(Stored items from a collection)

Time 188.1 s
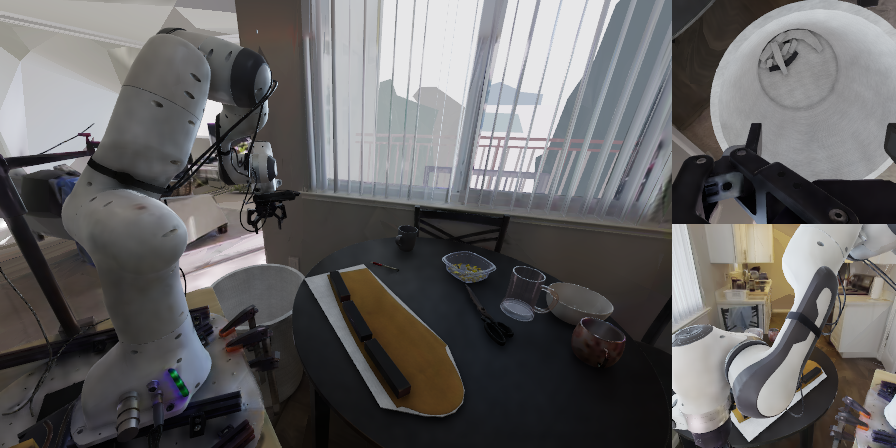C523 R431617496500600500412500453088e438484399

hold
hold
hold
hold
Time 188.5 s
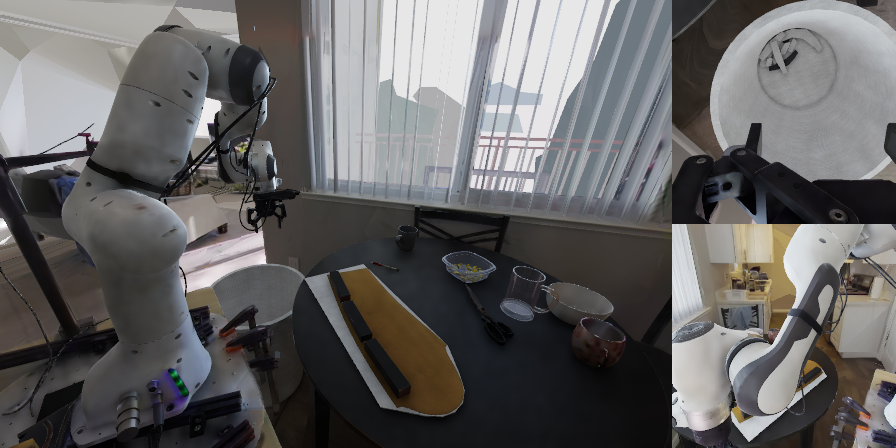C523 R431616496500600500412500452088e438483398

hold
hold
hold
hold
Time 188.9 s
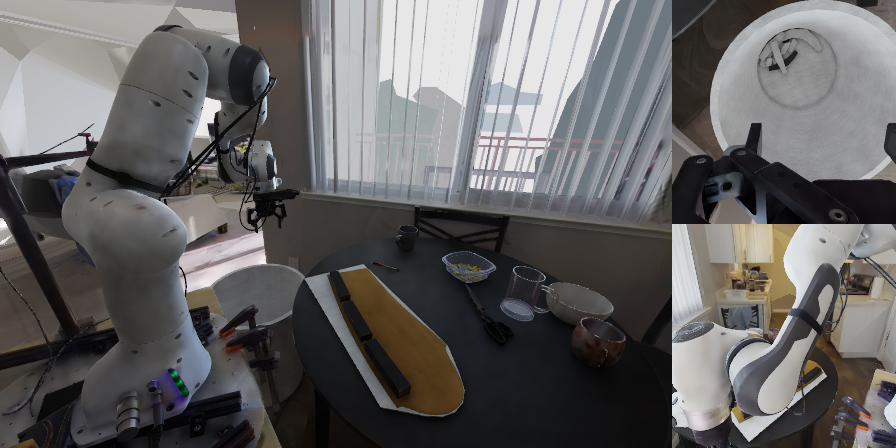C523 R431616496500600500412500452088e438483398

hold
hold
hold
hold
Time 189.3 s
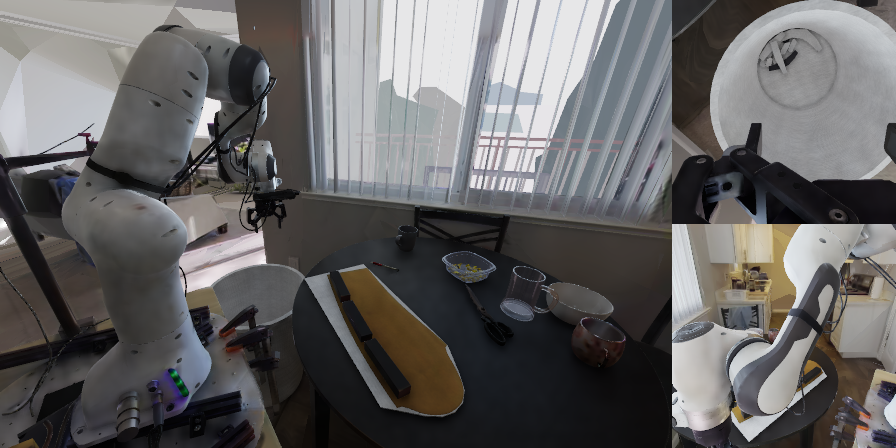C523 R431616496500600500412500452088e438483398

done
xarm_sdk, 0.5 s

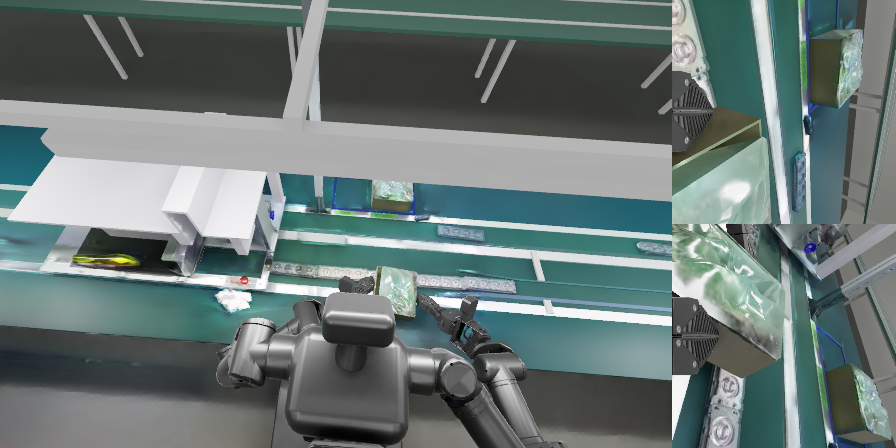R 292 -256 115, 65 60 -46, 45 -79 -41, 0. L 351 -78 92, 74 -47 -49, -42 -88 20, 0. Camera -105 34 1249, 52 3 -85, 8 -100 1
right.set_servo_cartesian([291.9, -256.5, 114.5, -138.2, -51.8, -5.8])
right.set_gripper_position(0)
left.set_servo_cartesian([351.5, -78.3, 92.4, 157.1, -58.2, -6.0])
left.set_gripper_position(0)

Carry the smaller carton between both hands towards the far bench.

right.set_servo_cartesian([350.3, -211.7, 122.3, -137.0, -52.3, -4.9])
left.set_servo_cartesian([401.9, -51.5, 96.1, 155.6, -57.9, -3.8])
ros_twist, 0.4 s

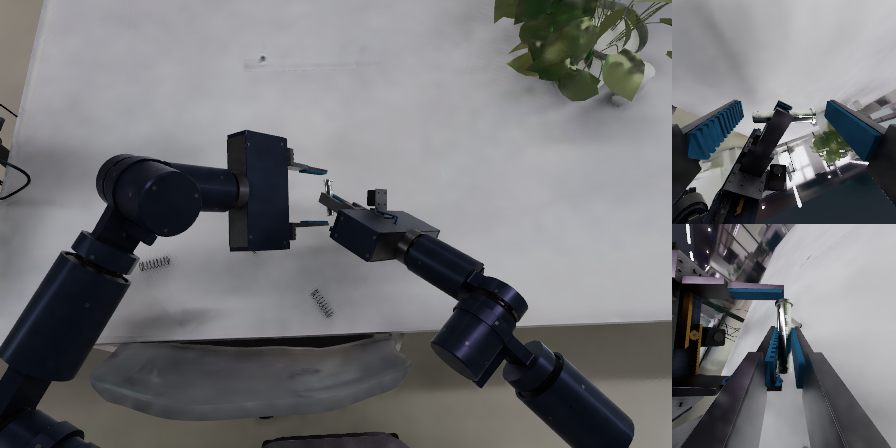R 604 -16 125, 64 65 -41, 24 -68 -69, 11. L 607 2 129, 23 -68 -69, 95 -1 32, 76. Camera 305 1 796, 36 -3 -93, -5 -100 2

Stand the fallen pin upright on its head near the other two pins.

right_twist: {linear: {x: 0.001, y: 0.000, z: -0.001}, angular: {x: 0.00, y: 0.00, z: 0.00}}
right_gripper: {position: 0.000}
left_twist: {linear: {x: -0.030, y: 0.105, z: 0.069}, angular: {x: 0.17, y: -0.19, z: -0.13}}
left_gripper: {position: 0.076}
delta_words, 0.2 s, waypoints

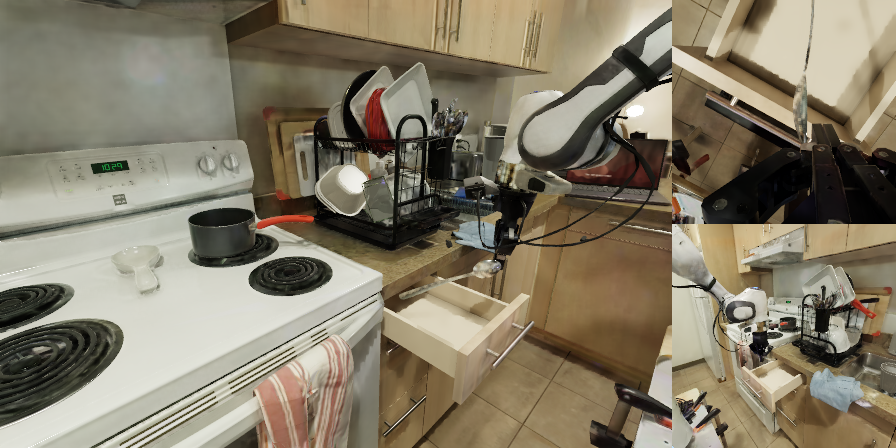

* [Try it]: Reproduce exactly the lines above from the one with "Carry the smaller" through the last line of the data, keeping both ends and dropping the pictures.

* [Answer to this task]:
Carry the smaller carton between both hands towards the far bench.

right.set_servo_cartesian([350.3, -211.7, 122.3, -137.0, -52.3, -4.9])
left.set_servo_cartesian([401.9, -51.5, 96.1, 155.6, -57.9, -3.8])
ros_twist, 0.4 s

R 604 -16 125, 64 65 -41, 24 -68 -69, 11. L 607 2 129, 23 -68 -69, 95 -1 32, 76. Camera 305 1 796, 36 -3 -93, -5 -100 2

Stand the fallen pin upright on its head near the other two pins.

right_twist: {linear: {x: 0.001, y: 0.000, z: -0.001}, angular: {x: 0.00, y: 0.00, z: 0.00}}
right_gripper: {position: 0.000}
left_twist: {linear: {x: -0.030, y: 0.105, z: 0.069}, angular: {x: 0.17, y: -0.19, z: -0.13}}
left_gripper: {position: 0.076}
delta_words, 0.2 s, waypoints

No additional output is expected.